To Supervise or Not to Supervise: Understanding and Addressing the Key Challenges of Point Cloud Transfer Learning
Souhail Hadgi, Lei Li, Maks Ovsjanikov
TL;DR
This work quantitatively compares supervised and contrastive pre-training for 3D point-cloud transfer learning across diverse architectures and datasets, revealing that early 3D layers can be class-discriminative and that supervised pre-training often excels in linear probing while contrastive pre-training can outperform supervised with full fine-tuning. It introduces a simple layer-wise geometric regularization based on predicting point normals to enhance the adaptability of early layers, demonstrated to improve transfer across ModelNet40, ScanObjectNN, and S3DIS. The authors provide a consistent evaluation framework, thorough feature analyses (including layer-gradient norms and t-SNE visualizations), and show that the regularization improves performance and increases early-layer gradient norms, suggesting better downstream adaptability. These findings offer practical guidance for designing robust 3D pre-training pipelines and point to future work in architecture design and multi-scale geometric representations for transfer learning.
Abstract
Transfer learning has long been a key factor in the advancement of many fields including 2D image analysis. Unfortunately, its applicability in 3D data processing has been relatively limited.
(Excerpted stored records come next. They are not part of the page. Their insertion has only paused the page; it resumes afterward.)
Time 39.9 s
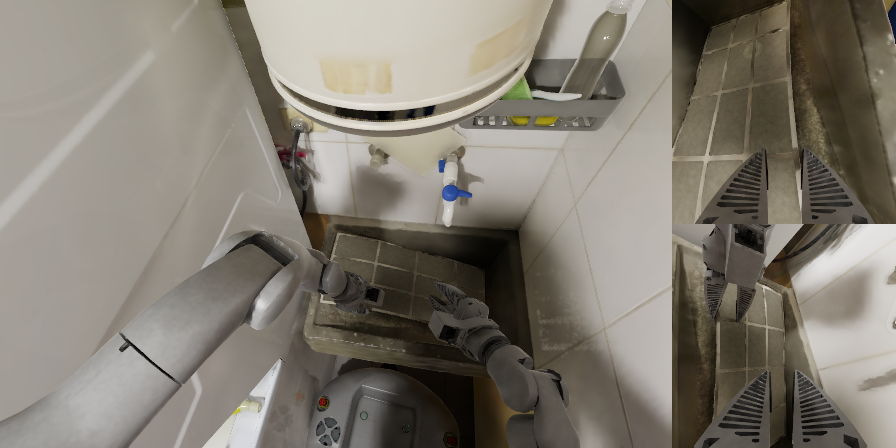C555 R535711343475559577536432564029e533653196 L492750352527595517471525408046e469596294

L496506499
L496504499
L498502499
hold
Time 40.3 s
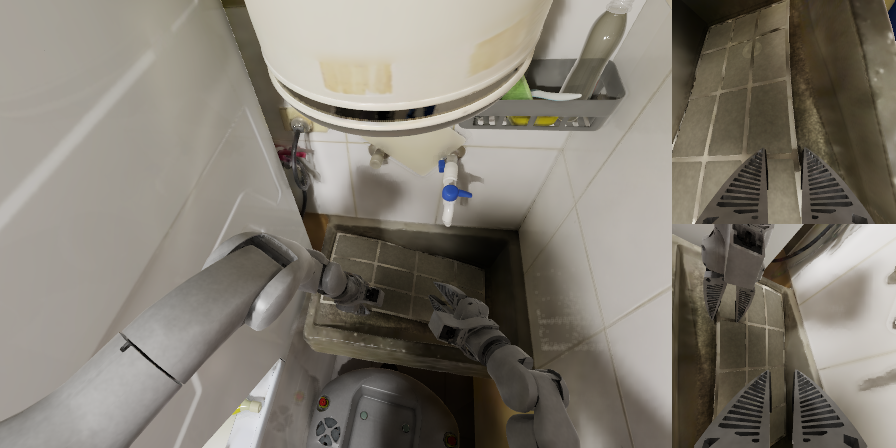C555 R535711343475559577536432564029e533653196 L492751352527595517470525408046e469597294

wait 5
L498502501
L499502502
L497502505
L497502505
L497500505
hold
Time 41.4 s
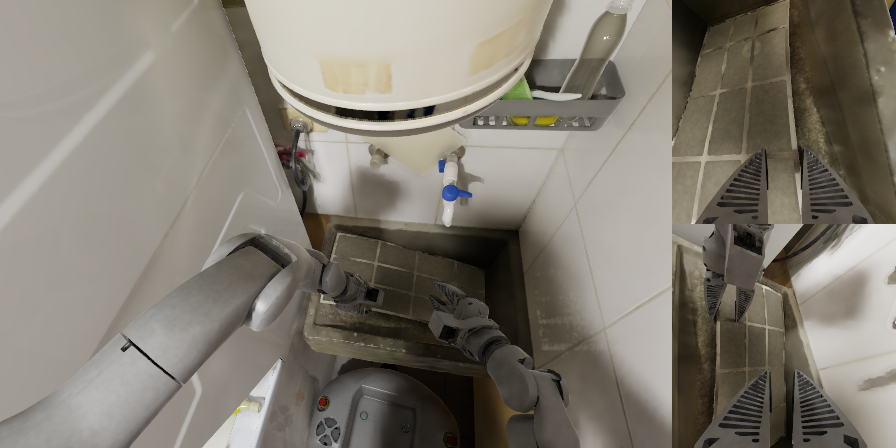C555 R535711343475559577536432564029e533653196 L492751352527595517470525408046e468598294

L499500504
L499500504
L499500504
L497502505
While several approaches for point cloud transfer learning have been proposed in recent literature, with contrastive learning gaining particular prominence, most existing methods in this domain have only been studied and evaluated in limited scenarios. Most importantly, there is currently a lack of principled understanding of both when and why point cloud transfer learning methods are applicable. Remarkably, even the applicability of standard supervised pre-training is poorly understood. In this work, we conduct the first in-depth quantitative and qualitative investigation of supervised and contrastive pre-training strategies and their utility in downstream 3D tasks. We demonstrate that layer-wise analysis of learned features provides significant insight into the downstream utility of trained networks. Informed by this analysis, we propose a simple geometric regularization strategy, which improves the transferability of supervised pre-training. Our work thus sheds light onto both the specific challenges of point cloud transfer learning, as well as strategies to overcome them.